My experience with Hellion Top Mount..

[blakeman8192]

In a word no. The dynomometer measures the torque being applied to the roller at that RPM. So the number of combustion events required to produce that torque value at that RPM is already baked into the result.

Moreover, the power is "inferred" based off the change in torque. Or more simply put, the power is a component development of what the motor must do in order to produce the torque at that engine speed.

Which is why you see the power increasing when torque is either flat or in some cases declining. In order to maintain the torque the motor must continue to increase power output up the RPM range.

At a 1:1 drive ratio with a fixed rear ratio, the motor must increase power output all the way up the rpm range in order to maintain a desired torque output.

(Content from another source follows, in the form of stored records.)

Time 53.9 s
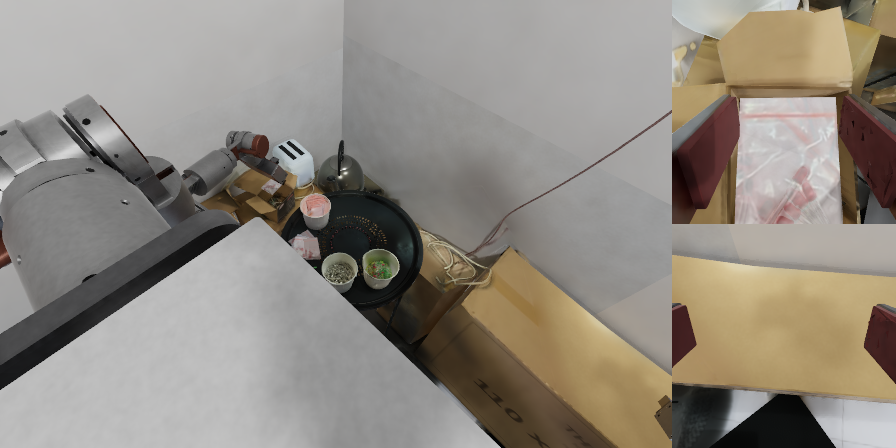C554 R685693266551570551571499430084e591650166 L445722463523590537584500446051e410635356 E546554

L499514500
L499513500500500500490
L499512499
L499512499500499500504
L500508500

This isn't a difficult concept. It's why they make transmissions in the first place, to increase the torque multiplication as the engine runs out of rpm/power to sustain it as speed increases.

Your example is laughably flawed. When a motor vehicle tops out it's generally either RPM limited or torque limited (meaning it runs out of rpm to redline and can no longer accelerate or apply more power to accelerate the car any further, OR it runs out of torque required to push against the exponentially increasing wind resistance).

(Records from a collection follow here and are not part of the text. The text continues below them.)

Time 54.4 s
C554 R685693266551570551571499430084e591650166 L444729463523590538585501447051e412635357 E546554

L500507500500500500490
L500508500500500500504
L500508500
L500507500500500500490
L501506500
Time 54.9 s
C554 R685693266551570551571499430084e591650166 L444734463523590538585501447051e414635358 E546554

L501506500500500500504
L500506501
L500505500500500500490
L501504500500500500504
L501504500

The Dynojet is an inertial dyno and measures the time taken for the roller to speed up, combines that with the known mass of the roller, and infers torque from there. You can get accurate torque readings without measuring RPM at all on these things. RPM is not "baked in" to the result whatsoever.

At the end of the day you need to burn fuel as quickly as possible to accelerate. You can burn that fuel with a bigger boom (torque), or by creating more booms for a given timeframe (RPM/horsepower). There's a reason why imports with low torque can hold their own against American v8s in some cases. You can also just feel car pull harder at higher RPM even if it isn't making more torque than it did at a lower RPM.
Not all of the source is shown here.